See the Sharded deployment architecture for guidance, and Multi-Tenancy for AI Agents without the Pipelines for a multi-tenant blueprint.

30. Which secret stores does Spice support?​

Spice supports Kubernetes Secrets, AWS Secrets Manager, Azure Key Vault, environment variables, and the local OS keyring. See the secret stores overview for configuration and selectors.

Additional secret backends — including HashiCorp Vault — are tracked as planned additions. Open or upvote an issue at github.com/spiceai/spiceai to influence prioritization.

31. How does Spice handle data privacy and compliance?​

Spice provides secure, auditable data access through sandboxed runtimes, secure endpoint checks, and detailed telemetry and tracing. The Spice Cloud Platform (SCP) is SOC 2 Type II compliant, meeting enterprise security and compliance requirements. See the Production Readiness guide for hardening recommendations.

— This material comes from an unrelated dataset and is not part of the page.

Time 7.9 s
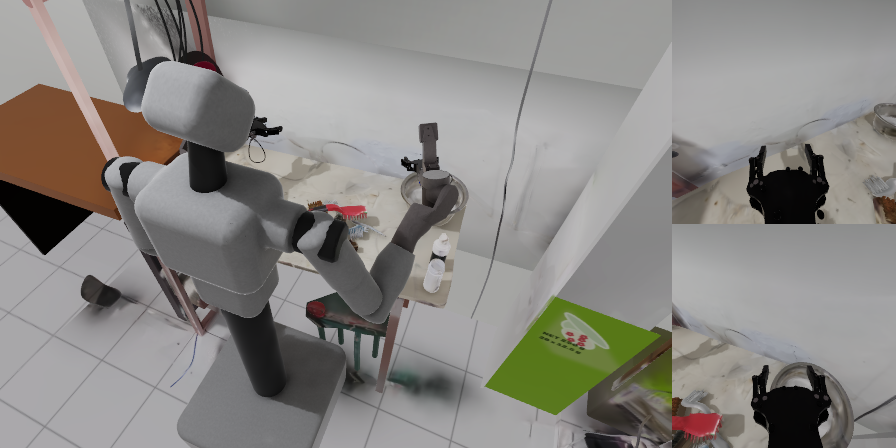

32. Can Spice integrate with existing BI tools?​

Yes. Spice integrates with BI tools through standard SQL interfaces (ODBC, JDBC, Arrow Flight SQL), enabling accelerated, real-time analytics for dashboards and reporting. An official Tableau Connector is available and a BI Acceleration demo using Apache Superset.

33. Where can developers find examples and recipes?​

The Spice.ai Cookbook provides over 65 quickstarts and examples demonstrating Spice capabilities, including federated queries, RAG, text-to-SQL, and more.

34. How can developers get started quickly?​

Visit the Spice.ai Getting Started Guide to install Spice, connect data sources, and begin querying. Spice installs the GPU-accelerated runtime by default (if supported).

35. How can developers contribute to Spice?​

Developers can contribute by submitting code, documentation, or raising issues on GitHub. See CONTRIBUTING.md for guidelines.